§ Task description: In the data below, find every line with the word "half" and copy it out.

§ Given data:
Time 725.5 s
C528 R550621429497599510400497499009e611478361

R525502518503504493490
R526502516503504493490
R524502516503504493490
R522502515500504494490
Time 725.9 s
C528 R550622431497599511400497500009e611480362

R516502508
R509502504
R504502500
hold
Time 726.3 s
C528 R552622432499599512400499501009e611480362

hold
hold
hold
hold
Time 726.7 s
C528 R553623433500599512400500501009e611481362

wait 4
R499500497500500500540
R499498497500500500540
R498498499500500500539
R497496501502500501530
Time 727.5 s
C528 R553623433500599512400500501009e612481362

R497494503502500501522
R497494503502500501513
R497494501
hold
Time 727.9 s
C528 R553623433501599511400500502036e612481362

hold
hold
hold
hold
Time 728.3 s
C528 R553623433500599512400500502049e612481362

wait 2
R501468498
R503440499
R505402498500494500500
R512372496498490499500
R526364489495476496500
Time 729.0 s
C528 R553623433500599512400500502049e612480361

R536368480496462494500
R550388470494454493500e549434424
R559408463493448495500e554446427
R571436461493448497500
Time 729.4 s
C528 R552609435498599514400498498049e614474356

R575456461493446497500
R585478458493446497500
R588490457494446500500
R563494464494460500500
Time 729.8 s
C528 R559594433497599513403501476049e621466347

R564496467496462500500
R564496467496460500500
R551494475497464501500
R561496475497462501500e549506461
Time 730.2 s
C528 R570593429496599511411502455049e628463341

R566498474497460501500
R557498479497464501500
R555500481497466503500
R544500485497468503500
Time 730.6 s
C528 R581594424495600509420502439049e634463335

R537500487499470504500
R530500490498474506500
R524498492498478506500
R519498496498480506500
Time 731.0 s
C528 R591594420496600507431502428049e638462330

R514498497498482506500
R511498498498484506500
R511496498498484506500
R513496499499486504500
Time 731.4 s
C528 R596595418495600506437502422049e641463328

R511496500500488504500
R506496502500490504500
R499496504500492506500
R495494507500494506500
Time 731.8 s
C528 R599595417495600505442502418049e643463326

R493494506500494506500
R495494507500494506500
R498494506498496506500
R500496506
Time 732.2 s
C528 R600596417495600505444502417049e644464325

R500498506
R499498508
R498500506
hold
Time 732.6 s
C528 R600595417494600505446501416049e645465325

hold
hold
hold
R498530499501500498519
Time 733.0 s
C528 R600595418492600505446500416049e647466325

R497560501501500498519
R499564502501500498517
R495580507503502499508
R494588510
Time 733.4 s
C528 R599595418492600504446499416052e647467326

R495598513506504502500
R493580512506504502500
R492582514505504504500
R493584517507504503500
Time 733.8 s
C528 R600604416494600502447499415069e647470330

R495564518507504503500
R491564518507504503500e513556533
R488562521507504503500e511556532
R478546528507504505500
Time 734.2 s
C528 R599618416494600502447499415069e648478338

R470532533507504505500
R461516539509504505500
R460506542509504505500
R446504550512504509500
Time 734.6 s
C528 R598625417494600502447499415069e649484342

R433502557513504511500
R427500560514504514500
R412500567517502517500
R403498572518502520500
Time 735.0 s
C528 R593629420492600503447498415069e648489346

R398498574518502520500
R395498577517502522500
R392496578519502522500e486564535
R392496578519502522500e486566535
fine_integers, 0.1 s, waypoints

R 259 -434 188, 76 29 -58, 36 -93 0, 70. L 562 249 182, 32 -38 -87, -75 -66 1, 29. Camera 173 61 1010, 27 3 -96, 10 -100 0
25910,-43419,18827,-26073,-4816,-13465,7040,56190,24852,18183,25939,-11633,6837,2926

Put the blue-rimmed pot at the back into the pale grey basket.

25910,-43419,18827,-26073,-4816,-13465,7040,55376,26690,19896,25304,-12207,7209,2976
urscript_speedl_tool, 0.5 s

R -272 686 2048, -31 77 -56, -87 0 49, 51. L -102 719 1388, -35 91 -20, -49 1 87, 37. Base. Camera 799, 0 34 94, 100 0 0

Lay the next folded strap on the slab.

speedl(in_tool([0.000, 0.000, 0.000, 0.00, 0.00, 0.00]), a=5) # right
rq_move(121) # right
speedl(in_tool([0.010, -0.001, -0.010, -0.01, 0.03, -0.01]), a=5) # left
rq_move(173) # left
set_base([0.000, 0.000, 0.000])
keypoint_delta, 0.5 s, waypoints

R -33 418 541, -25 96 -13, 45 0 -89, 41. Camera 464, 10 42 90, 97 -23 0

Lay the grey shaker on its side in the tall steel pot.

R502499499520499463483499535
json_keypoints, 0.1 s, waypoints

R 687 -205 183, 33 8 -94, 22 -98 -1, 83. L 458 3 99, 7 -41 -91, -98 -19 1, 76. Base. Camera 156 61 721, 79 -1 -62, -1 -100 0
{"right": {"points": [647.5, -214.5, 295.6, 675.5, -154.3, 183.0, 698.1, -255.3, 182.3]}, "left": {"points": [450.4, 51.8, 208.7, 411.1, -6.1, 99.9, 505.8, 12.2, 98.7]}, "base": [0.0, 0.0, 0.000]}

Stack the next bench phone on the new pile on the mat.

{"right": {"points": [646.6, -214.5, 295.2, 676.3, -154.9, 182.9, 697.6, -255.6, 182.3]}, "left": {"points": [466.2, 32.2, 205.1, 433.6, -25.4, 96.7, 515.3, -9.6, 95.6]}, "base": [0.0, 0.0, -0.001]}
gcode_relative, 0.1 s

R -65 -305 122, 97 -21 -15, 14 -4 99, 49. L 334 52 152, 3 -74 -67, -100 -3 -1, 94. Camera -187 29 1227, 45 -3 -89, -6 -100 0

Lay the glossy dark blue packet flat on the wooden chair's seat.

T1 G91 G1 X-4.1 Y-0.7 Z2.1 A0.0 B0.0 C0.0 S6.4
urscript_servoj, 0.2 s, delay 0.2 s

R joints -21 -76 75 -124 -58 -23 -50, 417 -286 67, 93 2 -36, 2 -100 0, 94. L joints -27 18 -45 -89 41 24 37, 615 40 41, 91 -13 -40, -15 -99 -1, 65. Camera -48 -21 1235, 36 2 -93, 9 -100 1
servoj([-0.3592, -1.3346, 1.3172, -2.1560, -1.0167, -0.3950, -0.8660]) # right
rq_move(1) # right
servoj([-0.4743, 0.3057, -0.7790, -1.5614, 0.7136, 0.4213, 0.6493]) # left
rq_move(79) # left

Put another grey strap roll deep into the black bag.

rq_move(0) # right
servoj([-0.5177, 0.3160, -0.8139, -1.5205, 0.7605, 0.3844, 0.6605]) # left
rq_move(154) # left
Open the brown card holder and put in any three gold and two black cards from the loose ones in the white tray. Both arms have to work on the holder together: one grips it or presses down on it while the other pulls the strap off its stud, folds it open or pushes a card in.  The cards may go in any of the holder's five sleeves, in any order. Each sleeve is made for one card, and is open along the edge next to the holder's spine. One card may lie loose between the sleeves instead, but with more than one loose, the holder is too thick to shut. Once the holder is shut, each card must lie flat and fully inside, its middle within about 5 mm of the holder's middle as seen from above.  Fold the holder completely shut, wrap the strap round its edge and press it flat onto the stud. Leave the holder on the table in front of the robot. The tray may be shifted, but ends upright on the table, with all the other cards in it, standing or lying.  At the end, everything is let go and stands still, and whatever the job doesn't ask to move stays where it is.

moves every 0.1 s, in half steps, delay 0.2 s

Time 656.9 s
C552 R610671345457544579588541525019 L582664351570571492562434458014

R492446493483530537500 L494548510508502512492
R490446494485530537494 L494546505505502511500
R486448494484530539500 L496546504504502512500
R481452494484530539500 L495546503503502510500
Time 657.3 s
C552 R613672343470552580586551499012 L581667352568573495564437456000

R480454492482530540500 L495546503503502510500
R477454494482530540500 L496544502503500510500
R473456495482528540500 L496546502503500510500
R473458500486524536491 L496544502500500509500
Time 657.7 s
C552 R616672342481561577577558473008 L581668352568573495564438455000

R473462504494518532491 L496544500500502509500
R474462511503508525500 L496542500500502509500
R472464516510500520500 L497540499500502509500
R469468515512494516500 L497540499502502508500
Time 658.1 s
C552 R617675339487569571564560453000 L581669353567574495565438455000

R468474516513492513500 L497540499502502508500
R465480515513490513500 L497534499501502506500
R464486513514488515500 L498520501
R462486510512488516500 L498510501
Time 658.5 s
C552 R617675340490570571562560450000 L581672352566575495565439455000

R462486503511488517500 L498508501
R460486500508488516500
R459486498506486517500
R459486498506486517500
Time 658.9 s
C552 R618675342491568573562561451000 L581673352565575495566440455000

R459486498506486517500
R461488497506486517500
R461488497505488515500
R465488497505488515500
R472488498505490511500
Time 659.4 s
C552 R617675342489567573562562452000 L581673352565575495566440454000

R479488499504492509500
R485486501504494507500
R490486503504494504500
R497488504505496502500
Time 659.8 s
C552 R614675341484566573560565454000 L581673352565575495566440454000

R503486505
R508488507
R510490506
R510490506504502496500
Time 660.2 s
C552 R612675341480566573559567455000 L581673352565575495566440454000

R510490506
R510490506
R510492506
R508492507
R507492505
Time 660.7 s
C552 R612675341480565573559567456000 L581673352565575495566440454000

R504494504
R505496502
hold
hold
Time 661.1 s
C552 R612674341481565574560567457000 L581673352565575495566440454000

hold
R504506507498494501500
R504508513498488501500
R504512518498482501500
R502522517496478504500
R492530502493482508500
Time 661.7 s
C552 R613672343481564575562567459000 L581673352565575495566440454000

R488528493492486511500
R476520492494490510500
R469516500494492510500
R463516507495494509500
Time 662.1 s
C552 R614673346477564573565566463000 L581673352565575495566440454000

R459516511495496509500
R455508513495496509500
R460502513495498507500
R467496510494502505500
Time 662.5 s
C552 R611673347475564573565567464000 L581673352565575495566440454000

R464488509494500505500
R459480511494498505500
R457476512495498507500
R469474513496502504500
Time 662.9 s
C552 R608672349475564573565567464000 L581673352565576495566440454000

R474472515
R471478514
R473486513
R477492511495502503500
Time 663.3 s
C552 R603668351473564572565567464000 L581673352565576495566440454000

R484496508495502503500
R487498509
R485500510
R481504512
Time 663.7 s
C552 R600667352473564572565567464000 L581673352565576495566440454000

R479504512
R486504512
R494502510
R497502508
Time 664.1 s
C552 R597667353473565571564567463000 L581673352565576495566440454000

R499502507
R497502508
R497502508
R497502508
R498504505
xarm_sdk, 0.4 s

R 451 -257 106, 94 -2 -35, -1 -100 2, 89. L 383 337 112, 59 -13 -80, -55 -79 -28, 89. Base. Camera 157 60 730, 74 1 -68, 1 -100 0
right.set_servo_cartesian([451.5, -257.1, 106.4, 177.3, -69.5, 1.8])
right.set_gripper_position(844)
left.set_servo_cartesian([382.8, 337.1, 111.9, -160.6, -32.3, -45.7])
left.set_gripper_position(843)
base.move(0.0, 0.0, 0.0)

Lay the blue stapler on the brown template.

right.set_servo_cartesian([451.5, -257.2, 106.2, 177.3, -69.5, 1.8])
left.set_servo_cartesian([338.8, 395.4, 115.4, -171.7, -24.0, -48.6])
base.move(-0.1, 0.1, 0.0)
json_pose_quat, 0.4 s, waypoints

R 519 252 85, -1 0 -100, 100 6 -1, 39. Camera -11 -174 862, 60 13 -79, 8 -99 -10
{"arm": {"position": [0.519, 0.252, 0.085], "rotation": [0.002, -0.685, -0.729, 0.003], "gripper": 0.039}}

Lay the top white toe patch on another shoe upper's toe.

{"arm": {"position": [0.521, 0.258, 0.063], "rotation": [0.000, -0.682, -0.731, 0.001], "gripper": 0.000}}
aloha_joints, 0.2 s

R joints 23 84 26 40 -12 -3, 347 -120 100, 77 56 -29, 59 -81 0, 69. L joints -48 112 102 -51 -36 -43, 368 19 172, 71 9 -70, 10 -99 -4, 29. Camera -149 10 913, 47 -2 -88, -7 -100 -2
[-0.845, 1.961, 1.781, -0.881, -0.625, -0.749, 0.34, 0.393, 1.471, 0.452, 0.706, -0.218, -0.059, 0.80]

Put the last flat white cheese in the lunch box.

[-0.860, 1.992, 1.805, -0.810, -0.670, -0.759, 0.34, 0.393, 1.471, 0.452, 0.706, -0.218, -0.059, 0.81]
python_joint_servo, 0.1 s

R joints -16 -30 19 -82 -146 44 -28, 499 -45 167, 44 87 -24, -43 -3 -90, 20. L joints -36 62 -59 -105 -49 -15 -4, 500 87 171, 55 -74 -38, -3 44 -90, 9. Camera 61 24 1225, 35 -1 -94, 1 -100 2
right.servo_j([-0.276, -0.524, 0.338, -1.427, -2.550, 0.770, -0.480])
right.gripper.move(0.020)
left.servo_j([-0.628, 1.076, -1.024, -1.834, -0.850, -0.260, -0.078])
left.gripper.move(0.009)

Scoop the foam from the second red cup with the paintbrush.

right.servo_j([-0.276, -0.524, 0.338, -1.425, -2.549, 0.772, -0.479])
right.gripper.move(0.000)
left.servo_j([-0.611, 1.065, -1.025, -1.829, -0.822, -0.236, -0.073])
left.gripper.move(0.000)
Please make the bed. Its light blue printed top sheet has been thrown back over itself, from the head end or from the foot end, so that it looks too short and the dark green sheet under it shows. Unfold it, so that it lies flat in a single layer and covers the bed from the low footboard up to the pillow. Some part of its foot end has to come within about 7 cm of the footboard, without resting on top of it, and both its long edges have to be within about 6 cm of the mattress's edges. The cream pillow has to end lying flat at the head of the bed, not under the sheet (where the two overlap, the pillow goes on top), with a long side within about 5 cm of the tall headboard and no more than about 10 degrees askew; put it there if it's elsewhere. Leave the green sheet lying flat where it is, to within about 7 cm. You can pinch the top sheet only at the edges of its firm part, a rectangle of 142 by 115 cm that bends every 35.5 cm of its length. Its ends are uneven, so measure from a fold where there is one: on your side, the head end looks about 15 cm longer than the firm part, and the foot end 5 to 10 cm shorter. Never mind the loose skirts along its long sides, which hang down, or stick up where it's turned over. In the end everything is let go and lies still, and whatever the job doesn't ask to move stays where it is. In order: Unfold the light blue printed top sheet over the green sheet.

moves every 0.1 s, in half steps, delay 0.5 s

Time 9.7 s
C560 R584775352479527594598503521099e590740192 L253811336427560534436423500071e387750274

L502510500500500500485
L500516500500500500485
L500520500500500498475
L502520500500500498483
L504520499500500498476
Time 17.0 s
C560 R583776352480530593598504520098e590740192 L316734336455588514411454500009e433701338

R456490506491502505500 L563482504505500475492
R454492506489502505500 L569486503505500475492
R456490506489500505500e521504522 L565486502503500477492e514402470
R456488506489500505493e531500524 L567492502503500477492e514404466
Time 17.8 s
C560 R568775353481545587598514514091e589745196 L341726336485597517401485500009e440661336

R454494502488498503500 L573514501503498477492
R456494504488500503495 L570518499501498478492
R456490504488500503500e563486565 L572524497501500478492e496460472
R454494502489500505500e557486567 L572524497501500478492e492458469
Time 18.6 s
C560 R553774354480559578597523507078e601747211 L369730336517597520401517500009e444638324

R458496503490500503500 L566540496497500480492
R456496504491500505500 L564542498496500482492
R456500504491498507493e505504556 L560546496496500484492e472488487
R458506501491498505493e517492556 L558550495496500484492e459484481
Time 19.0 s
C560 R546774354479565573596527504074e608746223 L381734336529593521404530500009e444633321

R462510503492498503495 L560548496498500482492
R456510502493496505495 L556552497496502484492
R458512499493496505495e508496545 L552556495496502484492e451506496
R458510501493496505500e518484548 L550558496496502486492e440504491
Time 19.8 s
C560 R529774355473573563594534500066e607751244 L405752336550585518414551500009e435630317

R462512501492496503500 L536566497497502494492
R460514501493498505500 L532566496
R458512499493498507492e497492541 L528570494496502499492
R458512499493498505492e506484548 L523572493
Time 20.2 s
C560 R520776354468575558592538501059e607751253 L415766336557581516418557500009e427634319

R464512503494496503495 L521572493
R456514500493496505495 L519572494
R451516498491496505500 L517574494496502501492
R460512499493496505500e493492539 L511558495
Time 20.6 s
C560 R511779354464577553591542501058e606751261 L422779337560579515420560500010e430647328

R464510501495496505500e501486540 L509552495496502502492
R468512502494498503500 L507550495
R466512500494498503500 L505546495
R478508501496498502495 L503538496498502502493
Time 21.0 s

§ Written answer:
moves every 0.1 s, in half steps, delay 0.2 s
moves every 0.1 s, in half steps, delay 0.5 s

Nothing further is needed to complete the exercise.